Pressionado, o Javali se afobou, escorregou numa das descidas, e a barra caiu com força. Por sorte, desviou a tempo de não se machucar.
— Tempo! Parar! — Ford interrompeu com o cronômetro.
— Inacreditável, o Javali fez 30 repetições.
— Uma pena, Ethan ficou só duas atrás. — Ford balançou a cabeça.
— Droga! — resmungaram baixinho.
Vinte e oito repetições. Nem todo mundo conseguiria. E Ethan era o quarterback, não alguém da linha ofensiva, onde força e resistência são cruciais.
Com esse físico, ele podia dominar a Califórnia, talvez todo o litoral oeste, entre os quarterbacks do ensino médio.
E ele só está no segundo ano!
Meninos demoram mais para se desenvolver que meninas. Ou seja, Ethan ainda não chegou ao auge físico.
— Nível profissional — sorriu Thomas.
Antes, Thomas apostava em Ethan pelo talento e determinação. Agora, via nele outra surpresa.
Não é à toa que escapa da marcação com tanta facilidade...
Thomas nem conseguia achar defeitos em Ethan.
Era o guerreiro completo.
Se mantivesse a disciplina, teria futuro certo no esporte profissional.
Thomas olhou para Catherine. Se fosse outra namorada, teria dúvidas; mas sendo Catherine, sentia-se tranquilo. Ela cuidaria bem de Ethan.
Ethan recolocou a barra no suporte, respirando ofegante.
— Você é incrível — Catherine se aproximou, enxugando o suor dele.
— Oooh... — a galera provocou.
Para aquele grupo de esportistas, Catherine era a mulher ideal. As outras estrelas da escola nem chamavam tanto a atenção deles.
— Ford, você também merece um abraço! — Pulga fez biquinho para Ford.
Ford levantou o pé, ameaçando um chute.
— Espera aí, tem algo errado com meus pesos — Ethan falou de repente.
— Eu mesmo montei a barra. Não tem erro — garantiu Monte.
— Ethan, perder para o Javali é normal, olha o tamanho dele! — Pulga interveio.
Só Thomas foi conferir.
— Esse peso aqui... — Thomas o testou na mão.
— Está marcado errado. Era pra ser setenta e cinco libras, mas está como cinquenta. — Sua expressão era enigmática.
Raro, mas acontece.
Todos pararam, o silêncio tomou conta da academia.

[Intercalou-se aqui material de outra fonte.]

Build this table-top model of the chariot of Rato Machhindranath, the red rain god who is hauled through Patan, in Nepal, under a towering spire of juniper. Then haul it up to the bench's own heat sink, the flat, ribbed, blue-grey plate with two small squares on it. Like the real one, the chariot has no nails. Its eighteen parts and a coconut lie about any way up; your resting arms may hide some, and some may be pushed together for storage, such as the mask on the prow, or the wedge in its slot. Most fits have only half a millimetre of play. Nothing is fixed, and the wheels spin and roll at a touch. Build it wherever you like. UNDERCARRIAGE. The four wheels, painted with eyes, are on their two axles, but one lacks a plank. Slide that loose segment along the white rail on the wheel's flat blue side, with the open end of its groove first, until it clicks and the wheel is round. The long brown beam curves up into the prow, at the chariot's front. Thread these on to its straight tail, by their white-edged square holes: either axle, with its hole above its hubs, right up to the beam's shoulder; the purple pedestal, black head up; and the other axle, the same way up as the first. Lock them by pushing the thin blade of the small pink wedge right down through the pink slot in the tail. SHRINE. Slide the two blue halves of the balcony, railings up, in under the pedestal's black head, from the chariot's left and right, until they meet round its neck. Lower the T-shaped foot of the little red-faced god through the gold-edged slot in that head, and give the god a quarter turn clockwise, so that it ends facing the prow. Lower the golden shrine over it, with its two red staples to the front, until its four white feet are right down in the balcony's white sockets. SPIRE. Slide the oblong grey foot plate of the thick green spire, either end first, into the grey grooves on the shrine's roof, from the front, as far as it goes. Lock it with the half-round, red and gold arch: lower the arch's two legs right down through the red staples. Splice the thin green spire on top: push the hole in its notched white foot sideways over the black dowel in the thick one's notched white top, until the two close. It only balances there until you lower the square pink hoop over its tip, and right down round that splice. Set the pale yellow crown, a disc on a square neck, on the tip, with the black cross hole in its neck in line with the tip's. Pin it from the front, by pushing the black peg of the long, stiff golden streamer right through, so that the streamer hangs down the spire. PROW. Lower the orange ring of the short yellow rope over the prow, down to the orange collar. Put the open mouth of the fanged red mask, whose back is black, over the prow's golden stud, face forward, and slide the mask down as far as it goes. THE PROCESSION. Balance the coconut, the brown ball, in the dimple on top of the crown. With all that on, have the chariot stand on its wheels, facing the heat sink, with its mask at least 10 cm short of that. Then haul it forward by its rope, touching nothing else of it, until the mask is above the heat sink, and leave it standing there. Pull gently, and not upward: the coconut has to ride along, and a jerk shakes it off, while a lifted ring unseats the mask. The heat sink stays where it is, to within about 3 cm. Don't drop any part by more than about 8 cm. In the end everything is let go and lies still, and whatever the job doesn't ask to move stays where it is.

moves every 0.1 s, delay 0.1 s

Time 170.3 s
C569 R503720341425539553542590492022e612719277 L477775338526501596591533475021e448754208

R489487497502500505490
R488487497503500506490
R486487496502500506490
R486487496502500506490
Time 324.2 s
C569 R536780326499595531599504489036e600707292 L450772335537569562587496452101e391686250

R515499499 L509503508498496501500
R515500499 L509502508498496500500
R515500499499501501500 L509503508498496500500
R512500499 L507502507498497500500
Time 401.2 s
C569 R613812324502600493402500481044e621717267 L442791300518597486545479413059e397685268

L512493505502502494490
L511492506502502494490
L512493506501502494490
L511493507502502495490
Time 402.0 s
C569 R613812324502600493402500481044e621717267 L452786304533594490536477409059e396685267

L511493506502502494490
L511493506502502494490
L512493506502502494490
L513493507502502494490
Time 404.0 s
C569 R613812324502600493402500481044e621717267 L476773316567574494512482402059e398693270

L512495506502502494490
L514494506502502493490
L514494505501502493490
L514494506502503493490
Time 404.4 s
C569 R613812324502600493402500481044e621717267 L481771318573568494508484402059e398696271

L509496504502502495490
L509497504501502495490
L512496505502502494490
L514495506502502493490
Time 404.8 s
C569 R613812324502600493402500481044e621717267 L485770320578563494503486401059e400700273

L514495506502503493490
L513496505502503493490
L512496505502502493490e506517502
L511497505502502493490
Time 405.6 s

Além de o peso total ser maior que o do Javali, uma barra com pesos desequilibrados é muito mais difícil de erguer. E Ethan não só conseguiu, como repetiu inúmeras vezes.
— Só você mesmo, Ethan O’Connor — Thomas bateu no ombro dele, admirado.
Ethan se levantou e encarou os colegas. Lembrou-se do conselho de Adam: para ser quarterback, tem que ser o melhor do time.
— Quem mais quer me desafiar? — Ethan perguntou.
Ninguém respondeu.
— Vocês podem duvidar de si mesmos, mas nunca duvidem dos seus companheiros — declarou Ethan.
De qualquer modo, todos voltaram a se concentrar no treino.
No íntimo de muitos surgiu uma ideia inesperada.
Talvez Ethan realmente pudesse liderar os Normandos para vencer aquele adversário inalcançável, que há quase dez anos dominava o sul da Califórnia.